USPS credential project linked to NSTIC dodges hackers

A $15 million Postal Service access control program set to go live was separate from hacked network

Hackers may have pilfered data from the United States Postal Service, but a $15 million project spearheaded by the mail carrier to create a cloud service to accept citizen credentials went untouched.


On Monday, the USPS said a hacker break-in was discovered in mid-September. It is believed that Chinese hackers stole the data of 800,000 postal employees — including the postmaster general.

That’s not good news for employees or for the USPS, which is leading an access control project slated to come online by the end of the year and ultimately intended for use among all government agencies.

The project, begun in August last year, is called the Federal Cloud Credential Exchange (FCCX) and is designed to create a cloud-service hub that allows government agencies to accept citizen log-on credentials that are not issued by the government.

The U.S. government committed $15 million and named the Postal Service to oversee FCCX (pronounced F-Six). Canada-based vendor SecureKey is building the cloud-based infrastructure with the goal of relieving each government agency of the financial and management burden of issuing and maintaining identity credentials for citizens.

Government agencies will offer a standard log-in form as part of an FCCX companion program known as Connect.Gov.

“Connect.Gov and FCCX are unrelated to the breach that was reported today,” said Andre Boysen, chief identity officer for SecureKey. “Certainly [the breach creates] a lot of work for the USPS, but the breach is not part of what we are doing.”

A portion of Connect.Gov and FCCX is slated to go live as early as this month at the Department of Veterans Affairs.
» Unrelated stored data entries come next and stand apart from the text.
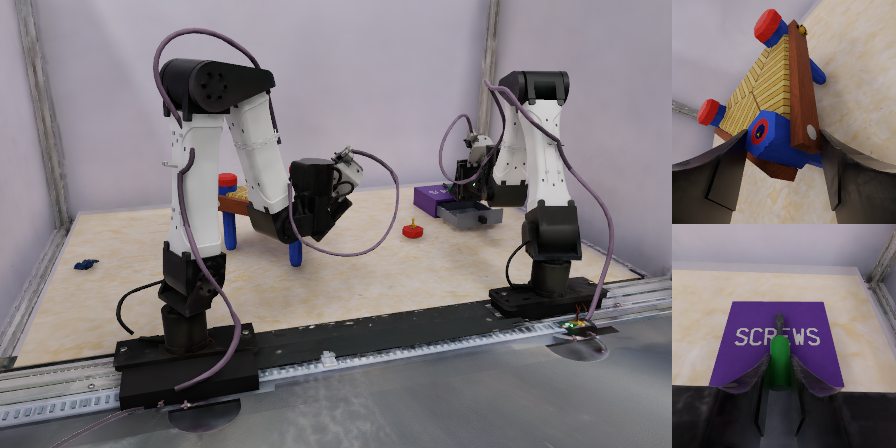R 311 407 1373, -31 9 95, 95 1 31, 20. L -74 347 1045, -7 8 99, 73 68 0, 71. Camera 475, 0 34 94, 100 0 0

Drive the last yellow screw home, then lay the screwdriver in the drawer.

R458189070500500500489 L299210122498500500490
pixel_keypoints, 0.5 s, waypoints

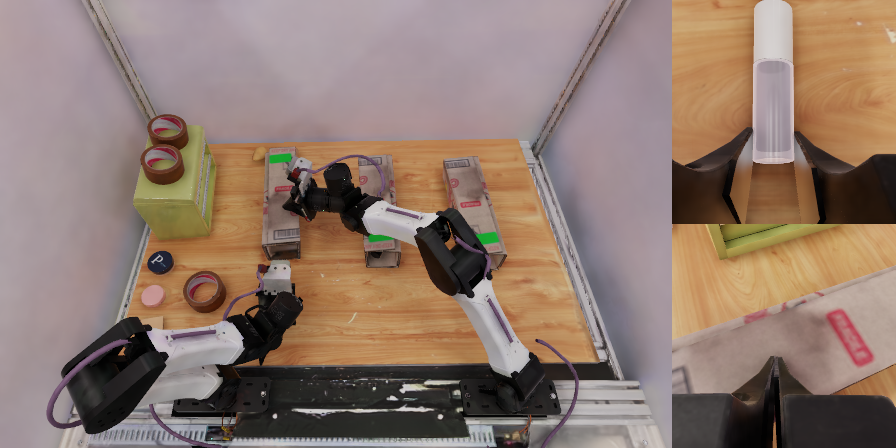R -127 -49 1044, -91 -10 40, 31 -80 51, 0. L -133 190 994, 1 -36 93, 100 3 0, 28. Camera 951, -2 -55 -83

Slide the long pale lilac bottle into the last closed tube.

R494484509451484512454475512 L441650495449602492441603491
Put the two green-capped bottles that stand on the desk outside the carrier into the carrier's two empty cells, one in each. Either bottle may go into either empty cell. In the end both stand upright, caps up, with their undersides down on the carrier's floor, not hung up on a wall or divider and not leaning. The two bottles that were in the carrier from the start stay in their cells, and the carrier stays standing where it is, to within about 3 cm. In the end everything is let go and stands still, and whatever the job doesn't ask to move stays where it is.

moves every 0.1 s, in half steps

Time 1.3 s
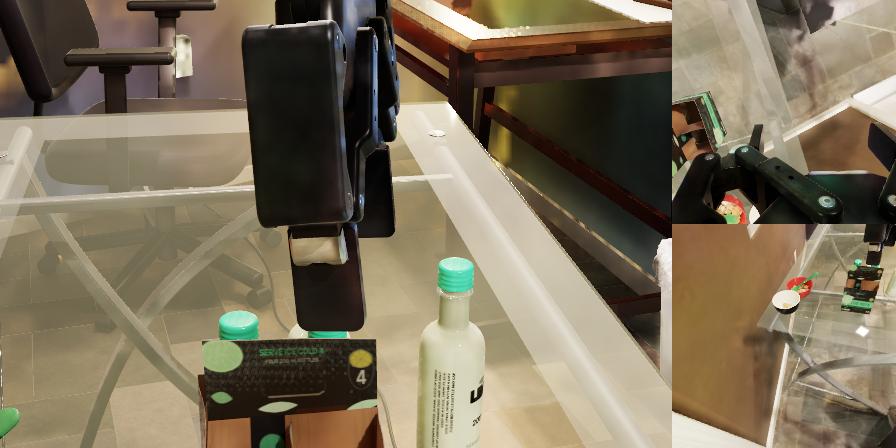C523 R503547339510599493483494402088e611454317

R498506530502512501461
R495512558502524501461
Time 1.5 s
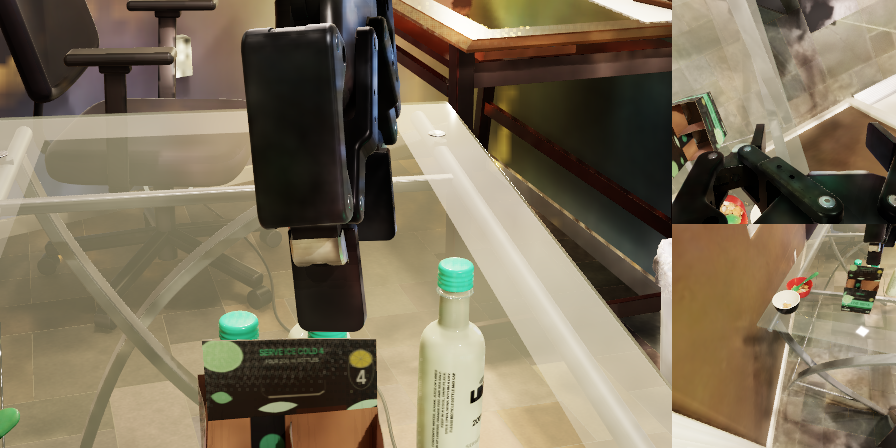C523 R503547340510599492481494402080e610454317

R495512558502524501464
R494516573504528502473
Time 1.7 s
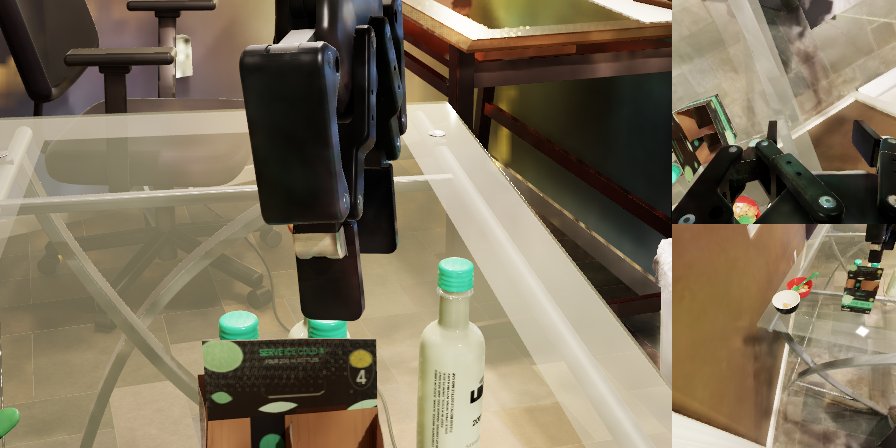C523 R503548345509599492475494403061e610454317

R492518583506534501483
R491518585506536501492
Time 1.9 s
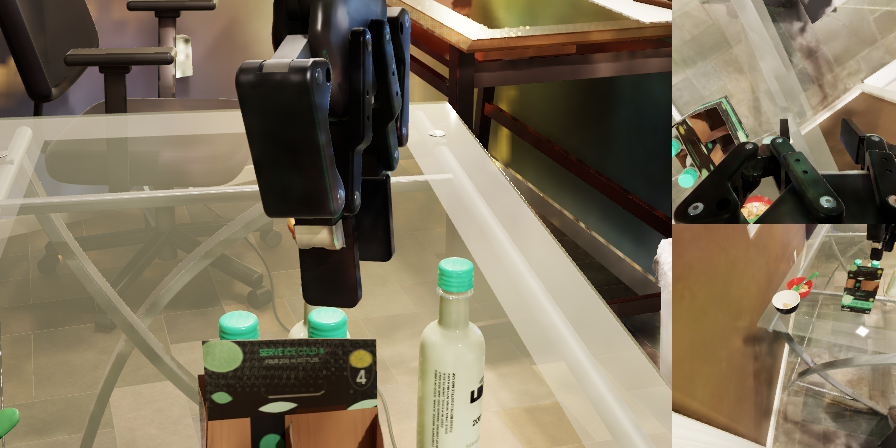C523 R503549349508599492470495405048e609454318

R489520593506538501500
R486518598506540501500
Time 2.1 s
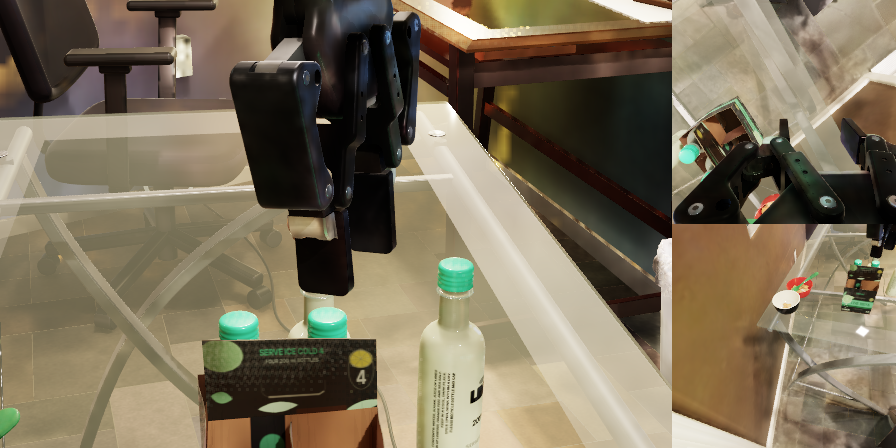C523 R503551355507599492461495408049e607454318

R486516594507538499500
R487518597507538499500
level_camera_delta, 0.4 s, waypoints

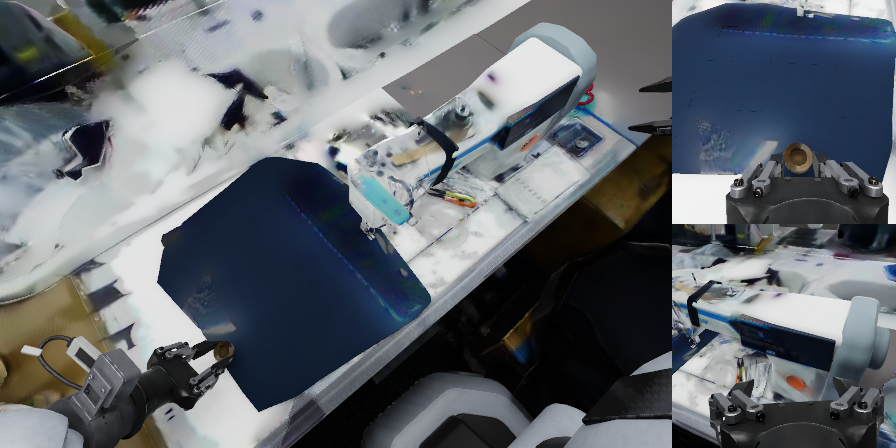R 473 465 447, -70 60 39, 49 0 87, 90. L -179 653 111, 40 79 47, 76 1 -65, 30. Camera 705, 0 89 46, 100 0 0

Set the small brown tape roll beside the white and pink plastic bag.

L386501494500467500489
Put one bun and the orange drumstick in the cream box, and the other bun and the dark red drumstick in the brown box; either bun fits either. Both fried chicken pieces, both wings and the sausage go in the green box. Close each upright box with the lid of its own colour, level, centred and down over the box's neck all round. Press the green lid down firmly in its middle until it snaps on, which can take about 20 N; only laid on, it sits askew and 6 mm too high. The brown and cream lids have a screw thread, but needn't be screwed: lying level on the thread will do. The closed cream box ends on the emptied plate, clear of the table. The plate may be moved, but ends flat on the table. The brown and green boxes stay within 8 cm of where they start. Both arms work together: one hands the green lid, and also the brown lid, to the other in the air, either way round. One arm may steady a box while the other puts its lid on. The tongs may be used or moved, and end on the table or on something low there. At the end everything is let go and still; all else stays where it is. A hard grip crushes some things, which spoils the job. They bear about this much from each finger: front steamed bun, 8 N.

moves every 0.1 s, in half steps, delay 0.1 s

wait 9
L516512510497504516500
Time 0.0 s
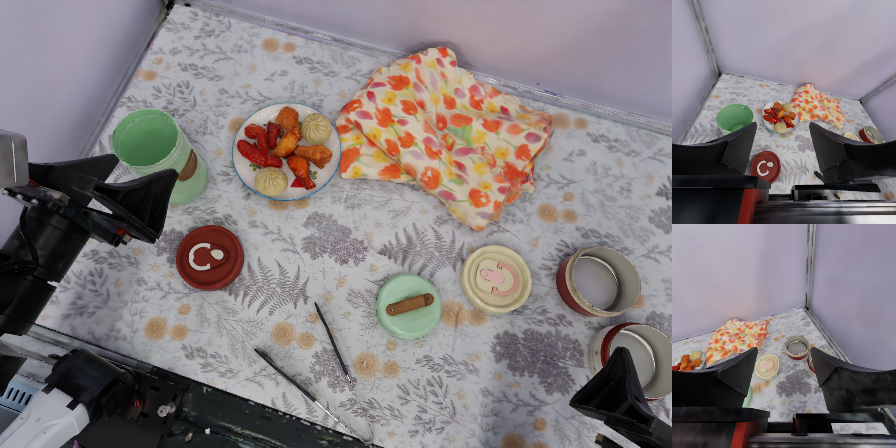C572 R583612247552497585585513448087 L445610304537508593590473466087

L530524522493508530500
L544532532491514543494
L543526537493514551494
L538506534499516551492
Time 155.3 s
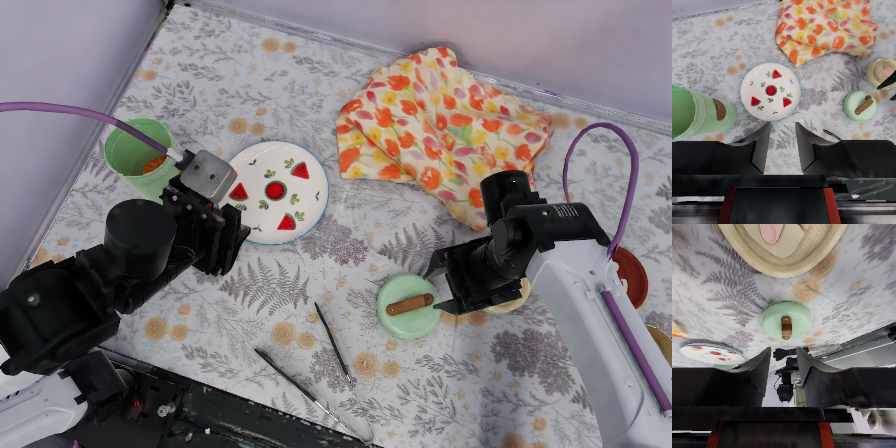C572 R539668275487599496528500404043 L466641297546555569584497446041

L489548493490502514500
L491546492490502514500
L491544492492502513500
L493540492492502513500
Over the next 18-24 months other government agencies will be added, including the IRS.

FCCX is one of three main initiatives as part of the National Strategy for Trusted Identities in Cyberspace (NSTIC), which was launched in 2011. The other two are the  creation of the Identity Ecosystem Steering Group (IDESG)  and the  funding of a series of pilot projects  to support NSTIC's goal of creating an "identity ecosystem" built and maintained by the private sector.

The FCCX pilot is exploring expected challenges such as security, privacy, governance and liability, as well as, proving out the scalability of such a system.

By mandate, FCCX must provide anonymity so that the public data it takes in cannot be linked to its owner. It also must provide that the parties in the transaction cannot be identified, and that activity on government Web sites cannot be linked to third-party identity providers and vice versa, a condition known as "unlinkability."

USPS is implementing FCCX with support from the General Services Administration, and the NSTIC National Program Office.

The idea of government agencies accepting credentials issued by a third-party is not entirely new. The four-year-old National Institutes of Health’s PubMed site accepts third-party-issued authentication credentials.